The books are accompanied by a pamphlet entitled The Bible in Scots Law: A Guide for Legal Practitioners, which features an introduction from 83-year- old Mackay. It states: “I believe the teaching of the Bible is vitally important for guidance in daily living for all of us.

“The words and phrases of the 1611 King James version have permeated modern English and this makes it a valuable book of reference, but the modern version is especially useful in dealing with our day-to-day challenges.

“If we use it in this way we will soon learn that what it says about human beings is as true today as it was when it was originally written all these years ago.

“I have found it immensely important in my life and I trust it will be the same with many who have access to it through this initiative now.”

Mackay is a former elder of the hardline Free Presbyterian Church of Scotland but also acted as Lord High Commissioner to the General Assembly of the Church of Scotland in 2005 and 2006.

He formally launched the initiative by presenting inscribed bibles to the Lord President, Lord Hamilton – the head of the judiciary in Scotland – and the Lord Justice Clerk, Lord Gill, the second most senior judge in Scotland.

The booklet continues: “The Bible is a unique resource as the foundational source book for Scotland’s legal system. The SBS is pleased to have the opportunity to donate a Bible to courts so that it is readily available for reference in any case which may arise in future.”

It points to the Queen’s procedural acceptance of the Bible as the “Royal Law” during her coronation and argues that legal professionals should be bound by this, saying: “Since the prosecution of crime in Scotland is at the instance of the Crown, the words taken from the coronation oath also serve as a reminder that the vital elements of justice and mercy are to be uppermost in the mind of a Crown prosecutor as well as in the mind of the judge.”

However, the National Secular Society (NSS) claimed that inviting Scotland’s justiciary to implement literal biblical values in the 21st century was “beyond absurd”. Terry Sanderson, the rationalist organisation’s president, said: “What Lord Mackay is proposing could put the Sharia laws of the Middle East to shame.

“He and the SBS make absolutely no concessions to the progress of legal thought over the past two millenia. Killing witches and homosexuals and stoning adulterers are all clearly stated legal requirements in the Christian holy book.

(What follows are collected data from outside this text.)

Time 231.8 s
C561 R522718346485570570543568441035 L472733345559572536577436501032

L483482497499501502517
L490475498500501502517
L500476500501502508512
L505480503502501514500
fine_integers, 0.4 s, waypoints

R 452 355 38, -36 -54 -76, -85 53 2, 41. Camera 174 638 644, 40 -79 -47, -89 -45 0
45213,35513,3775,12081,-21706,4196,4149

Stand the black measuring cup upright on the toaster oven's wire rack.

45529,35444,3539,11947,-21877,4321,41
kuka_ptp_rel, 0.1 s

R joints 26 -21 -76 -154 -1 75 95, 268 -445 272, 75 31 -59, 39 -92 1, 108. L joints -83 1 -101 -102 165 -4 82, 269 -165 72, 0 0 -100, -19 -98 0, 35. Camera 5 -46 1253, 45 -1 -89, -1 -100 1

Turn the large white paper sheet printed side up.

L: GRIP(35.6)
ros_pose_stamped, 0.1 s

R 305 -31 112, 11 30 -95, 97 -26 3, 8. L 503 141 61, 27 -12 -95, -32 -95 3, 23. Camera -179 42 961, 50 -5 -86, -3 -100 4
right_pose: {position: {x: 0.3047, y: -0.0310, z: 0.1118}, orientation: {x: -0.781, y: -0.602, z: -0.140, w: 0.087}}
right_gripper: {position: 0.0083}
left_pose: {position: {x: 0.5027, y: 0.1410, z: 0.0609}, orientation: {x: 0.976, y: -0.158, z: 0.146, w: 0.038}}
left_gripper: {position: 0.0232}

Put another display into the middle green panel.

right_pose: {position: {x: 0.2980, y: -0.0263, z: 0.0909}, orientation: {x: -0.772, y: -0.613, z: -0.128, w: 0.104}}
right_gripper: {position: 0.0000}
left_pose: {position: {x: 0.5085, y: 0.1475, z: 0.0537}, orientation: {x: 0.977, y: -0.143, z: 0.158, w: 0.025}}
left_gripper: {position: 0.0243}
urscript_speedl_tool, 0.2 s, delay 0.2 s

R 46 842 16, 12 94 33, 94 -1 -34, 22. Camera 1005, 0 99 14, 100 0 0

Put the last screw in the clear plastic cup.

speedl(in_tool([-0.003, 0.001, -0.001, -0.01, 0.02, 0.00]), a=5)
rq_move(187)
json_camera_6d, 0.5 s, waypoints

Are they seriously suggesting that Scottish sheriffs and judges should follow the Bible to the letter?”

Sanderson acknowledged the historical influence of Christianity in shaping Scots law, but argued that modern justice could not be served by following biblical pronouncements.

“How would the Scottish seafood industry fare if the biblical ban on shellfish were to be enforced?” he asked. “Would Shetland’s knitwear industry flourish if there was a ban on garments made from two kinds of material, as required in the Bible?

“Thankfully, I’m sure the Scottish legal establishment is aware that the Enlightenment has occurred and will continue to dispense justice with mercy unconstrained.”

Mackay read the Cabinet’s tribute to Thatcher at her last Cabinet meeting on her resignation as prime minister in 1990 and continued in his role under her successor until 1997. In 1999, he was appointed a Knight of the Thistle by the Queen. Mackay was unavailable for comment last night.